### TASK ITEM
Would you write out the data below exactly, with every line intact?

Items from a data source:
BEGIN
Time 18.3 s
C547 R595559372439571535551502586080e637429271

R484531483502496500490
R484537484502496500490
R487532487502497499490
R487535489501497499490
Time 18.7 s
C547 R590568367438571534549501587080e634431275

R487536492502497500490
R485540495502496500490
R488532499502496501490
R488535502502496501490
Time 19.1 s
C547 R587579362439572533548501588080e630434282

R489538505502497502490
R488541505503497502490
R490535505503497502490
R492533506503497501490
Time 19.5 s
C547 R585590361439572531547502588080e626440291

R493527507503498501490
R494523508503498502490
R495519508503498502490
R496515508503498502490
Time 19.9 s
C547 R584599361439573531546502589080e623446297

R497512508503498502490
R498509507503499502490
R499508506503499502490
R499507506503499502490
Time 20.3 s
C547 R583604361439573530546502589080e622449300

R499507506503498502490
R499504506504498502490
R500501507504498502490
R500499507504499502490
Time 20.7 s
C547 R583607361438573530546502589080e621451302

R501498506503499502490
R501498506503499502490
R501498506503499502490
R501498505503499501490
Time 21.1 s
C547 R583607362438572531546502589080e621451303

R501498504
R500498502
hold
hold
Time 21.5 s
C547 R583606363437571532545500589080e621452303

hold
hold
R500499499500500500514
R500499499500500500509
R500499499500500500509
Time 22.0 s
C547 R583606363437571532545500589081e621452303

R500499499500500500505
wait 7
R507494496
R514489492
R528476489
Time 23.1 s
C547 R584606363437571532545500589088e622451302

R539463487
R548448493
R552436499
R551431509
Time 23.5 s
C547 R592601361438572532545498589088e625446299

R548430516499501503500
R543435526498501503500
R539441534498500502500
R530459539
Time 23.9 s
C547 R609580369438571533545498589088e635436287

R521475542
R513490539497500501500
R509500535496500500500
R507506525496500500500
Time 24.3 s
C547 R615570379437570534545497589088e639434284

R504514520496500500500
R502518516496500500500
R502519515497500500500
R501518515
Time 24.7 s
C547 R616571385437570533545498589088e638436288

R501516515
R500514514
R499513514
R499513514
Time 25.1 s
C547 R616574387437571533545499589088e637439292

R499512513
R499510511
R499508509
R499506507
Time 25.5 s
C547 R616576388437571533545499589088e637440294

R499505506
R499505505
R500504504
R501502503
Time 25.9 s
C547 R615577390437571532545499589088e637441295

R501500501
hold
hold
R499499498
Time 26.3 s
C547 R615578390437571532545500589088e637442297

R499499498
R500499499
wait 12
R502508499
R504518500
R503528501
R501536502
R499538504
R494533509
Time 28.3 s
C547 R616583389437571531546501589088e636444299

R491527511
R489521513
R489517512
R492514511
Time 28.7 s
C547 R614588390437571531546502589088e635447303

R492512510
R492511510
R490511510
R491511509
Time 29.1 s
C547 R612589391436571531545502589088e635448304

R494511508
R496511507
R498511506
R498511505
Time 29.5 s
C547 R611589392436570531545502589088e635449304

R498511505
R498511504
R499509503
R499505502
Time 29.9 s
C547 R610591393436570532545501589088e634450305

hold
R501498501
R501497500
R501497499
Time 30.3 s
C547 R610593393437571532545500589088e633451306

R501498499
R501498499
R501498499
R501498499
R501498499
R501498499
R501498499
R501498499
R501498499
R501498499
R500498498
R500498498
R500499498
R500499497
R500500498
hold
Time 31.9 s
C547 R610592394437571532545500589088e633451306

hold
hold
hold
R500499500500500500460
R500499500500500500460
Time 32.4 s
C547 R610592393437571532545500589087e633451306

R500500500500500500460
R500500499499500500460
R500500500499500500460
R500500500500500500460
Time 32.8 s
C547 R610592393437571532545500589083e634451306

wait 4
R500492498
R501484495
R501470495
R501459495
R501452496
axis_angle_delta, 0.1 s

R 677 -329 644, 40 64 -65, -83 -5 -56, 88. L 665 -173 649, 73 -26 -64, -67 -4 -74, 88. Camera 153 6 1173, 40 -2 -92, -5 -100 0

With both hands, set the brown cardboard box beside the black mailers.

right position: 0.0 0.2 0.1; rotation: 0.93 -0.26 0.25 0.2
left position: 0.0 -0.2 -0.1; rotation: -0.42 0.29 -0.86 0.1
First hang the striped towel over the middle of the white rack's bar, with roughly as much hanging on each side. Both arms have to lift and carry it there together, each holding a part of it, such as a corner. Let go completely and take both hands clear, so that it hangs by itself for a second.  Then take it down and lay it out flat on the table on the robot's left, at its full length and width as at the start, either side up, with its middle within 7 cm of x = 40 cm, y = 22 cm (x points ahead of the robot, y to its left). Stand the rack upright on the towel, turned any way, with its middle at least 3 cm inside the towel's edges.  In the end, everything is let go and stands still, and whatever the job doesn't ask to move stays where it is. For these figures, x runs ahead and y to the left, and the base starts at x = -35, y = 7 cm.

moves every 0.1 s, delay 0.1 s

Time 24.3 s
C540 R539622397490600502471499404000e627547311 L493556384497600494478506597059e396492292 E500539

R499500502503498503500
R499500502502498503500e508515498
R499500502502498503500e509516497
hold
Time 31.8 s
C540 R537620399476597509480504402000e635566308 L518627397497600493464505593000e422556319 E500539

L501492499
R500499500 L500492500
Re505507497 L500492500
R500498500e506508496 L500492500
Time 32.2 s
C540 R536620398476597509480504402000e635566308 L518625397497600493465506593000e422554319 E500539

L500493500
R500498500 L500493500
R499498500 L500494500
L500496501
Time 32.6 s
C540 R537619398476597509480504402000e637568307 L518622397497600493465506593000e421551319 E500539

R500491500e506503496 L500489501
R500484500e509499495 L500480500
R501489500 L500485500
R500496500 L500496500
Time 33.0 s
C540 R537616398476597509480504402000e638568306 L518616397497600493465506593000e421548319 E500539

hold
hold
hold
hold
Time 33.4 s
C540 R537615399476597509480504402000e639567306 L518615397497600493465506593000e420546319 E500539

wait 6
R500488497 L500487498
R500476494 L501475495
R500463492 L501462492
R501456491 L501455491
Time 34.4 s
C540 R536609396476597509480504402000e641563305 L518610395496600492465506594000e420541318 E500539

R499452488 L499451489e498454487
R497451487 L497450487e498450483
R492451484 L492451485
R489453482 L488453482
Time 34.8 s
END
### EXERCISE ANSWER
Time 18.3 s
C547 R595559372439571535551502586080e637429271

R484531483502496500490
R484537484502496500490
R487532487502497499490
R487535489501497499490
Time 18.7 s
C547 R590568367438571534549501587080e634431275

R487536492502497500490
R485540495502496500490
R488532499502496501490
R488535502502496501490
Time 19.1 s
C547 R587579362439572533548501588080e630434282

R489538505502497502490
R488541505503497502490
R490535505503497502490
R492533506503497501490
Time 19.5 s
C547 R585590361439572531547502588080e626440291

R493527507503498501490
R494523508503498502490
R495519508503498502490
R496515508503498502490
Time 19.9 s
C547 R584599361439573531546502589080e623446297

R497512508503498502490
R498509507503499502490
R499508506503499502490
R499507506503499502490
Time 20.3 s
C547 R583604361439573530546502589080e622449300

R499507506503498502490
R499504506504498502490
R500501507504498502490
R500499507504499502490
Time 20.7 s
C547 R583607361438573530546502589080e621451302

R501498506503499502490
R501498506503499502490
R501498506503499502490
R501498505503499501490
Time 21.1 s
C547 R583607362438572531546502589080e621451303

R501498504
R500498502
hold
hold
Time 21.5 s
C547 R583606363437571532545500589080e621452303

hold
hold
R500499499500500500514
R500499499500500500509
R500499499500500500509
Time 22.0 s
C547 R583606363437571532545500589081e621452303

R500499499500500500505
wait 7
R507494496
R514489492
R528476489
Time 23.1 s
C547 R584606363437571532545500589088e622451302

R539463487
R548448493
R552436499
R551431509
Time 23.5 s
C547 R592601361438572532545498589088e625446299

R548430516499501503500
R543435526498501503500
R539441534498500502500
R530459539
Time 23.9 s
C547 R609580369438571533545498589088e635436287

R521475542
R513490539497500501500
R509500535496500500500
R507506525496500500500
Time 24.3 s
C547 R615570379437570534545497589088e639434284

R504514520496500500500
R502518516496500500500
R502519515497500500500
R501518515
Time 24.7 s
C547 R616571385437570533545498589088e638436288

R501516515
R500514514
R499513514
R499513514
Time 25.1 s
C547 R616574387437571533545499589088e637439292

R499512513
R499510511
R499508509
R499506507
Time 25.5 s
C547 R616576388437571533545499589088e637440294

R499505506
R499505505
R500504504
R501502503
Time 25.9 s
C547 R615577390437571532545499589088e637441295

R501500501
hold
hold
R499499498
Time 26.3 s
C547 R615578390437571532545500589088e637442297

R499499498
R500499499
wait 12
R502508499
R504518500
R503528501
R501536502
R499538504
R494533509
Time 28.3 s
C547 R616583389437571531546501589088e636444299

R491527511
R489521513
R489517512
R492514511
Time 28.7 s
C547 R614588390437571531546502589088e635447303

R492512510
R492511510
R490511510
R491511509
Time 29.1 s
C547 R612589391436571531545502589088e635448304

R494511508
R496511507
R498511506
R498511505
Time 29.5 s
C547 R611589392436570531545502589088e635449304

R498511505
R498511504
R499509503
R499505502
Time 29.9 s
C547 R610591393436570532545501589088e634450305

hold
R501498501
R501497500
R501497499
Time 30.3 s
C547 R610593393437571532545500589088e633451306

R501498499
R501498499
R501498499
R501498499
R501498499
R501498499
R501498499
R501498499
R501498499
R501498499
R500498498
R500498498
R500499498
R500499497
R500500498
hold
Time 31.9 s
C547 R610592394437571532545500589088e633451306

hold
hold
hold
R500499500500500500460
R500499500500500500460
Time 32.4 s
C547 R610592393437571532545500589087e633451306

R500500500500500500460
R500500499499500500460
R500500500499500500460
R500500500500500500460
Time 32.8 s
C547 R610592393437571532545500589083e634451306

wait 4
R500492498
R501484495
R501470495
R501459495
R501452496
axis_angle_delta, 0.1 s

R 677 -329 644, 40 64 -65, -83 -5 -56, 88. L 665 -173 649, 73 -26 -64, -67 -4 -74, 88. Camera 153 6 1173, 40 -2 -92, -5 -100 0

With both hands, set the brown cardboard box beside the black mailers.

right position: 0.0 0.2 0.1; rotation: 0.93 -0.26 0.25 0.2
left position: 0.0 -0.2 -0.1; rotation: -0.42 0.29 -0.86 0.1
First hang the striped towel over the middle of the white rack's bar, with roughly as much hanging on each side. Both arms have to lift and carry it there together, each holding a part of it, such as a corner. Let go completely and take both hands clear, so that it hangs by itself for a second.  Then take it down and lay it out flat on the table on the robot's left, at its full length and width as at the start, either side up, with its middle within 7 cm of x = 40 cm, y = 22 cm (x points ahead of the robot, y to its left). Stand the rack upright on the towel, turned any way, with its middle at least 3 cm inside the towel's edges.  In the end, everything is let go and stands still, and whatever the job doesn't ask to move stays where it is. For these figures, x runs ahead and y to the left, and the base starts at x = -35, y = 7 cm.

moves every 0.1 s, delay 0.1 s

Time 24.3 s
C540 R539622397490600502471499404000e627547311 L493556384497600494478506597059e396492292 E500539

R499500502503498503500
R499500502502498503500e508515498
R499500502502498503500e509516497
hold
Time 31.8 s
C540 R537620399476597509480504402000e635566308 L518627397497600493464505593000e422556319 E500539

L501492499
R500499500 L500492500
Re505507497 L500492500
R500498500e506508496 L500492500
Time 32.2 s
C540 R536620398476597509480504402000e635566308 L518625397497600493465506593000e422554319 E500539

L500493500
R500498500 L500493500
R499498500 L500494500
L500496501
Time 32.6 s
C540 R537619398476597509480504402000e637568307 L518622397497600493465506593000e421551319 E500539

R500491500e506503496 L500489501
R500484500e509499495 L500480500
R501489500 L500485500
R500496500 L500496500
Time 33.0 s
C540 R537616398476597509480504402000e638568306 L518616397497600493465506593000e421548319 E500539

hold
hold
hold
hold
Time 33.4 s
C540 R537615399476597509480504402000e639567306 L518615397497600493465506593000e420546319 E500539

wait 6
R500488497 L500487498
R500476494 L501475495
R500463492 L501462492
R501456491 L501455491
Time 34.4 s
C540 R536609396476597509480504402000e641563305 L518610395496600492465506594000e420541318 E500539

R499452488 L499451489e498454487
R497451487 L497450487e498450483
R492451484 L492451485
R489453482 L488453482
Time 34.8 s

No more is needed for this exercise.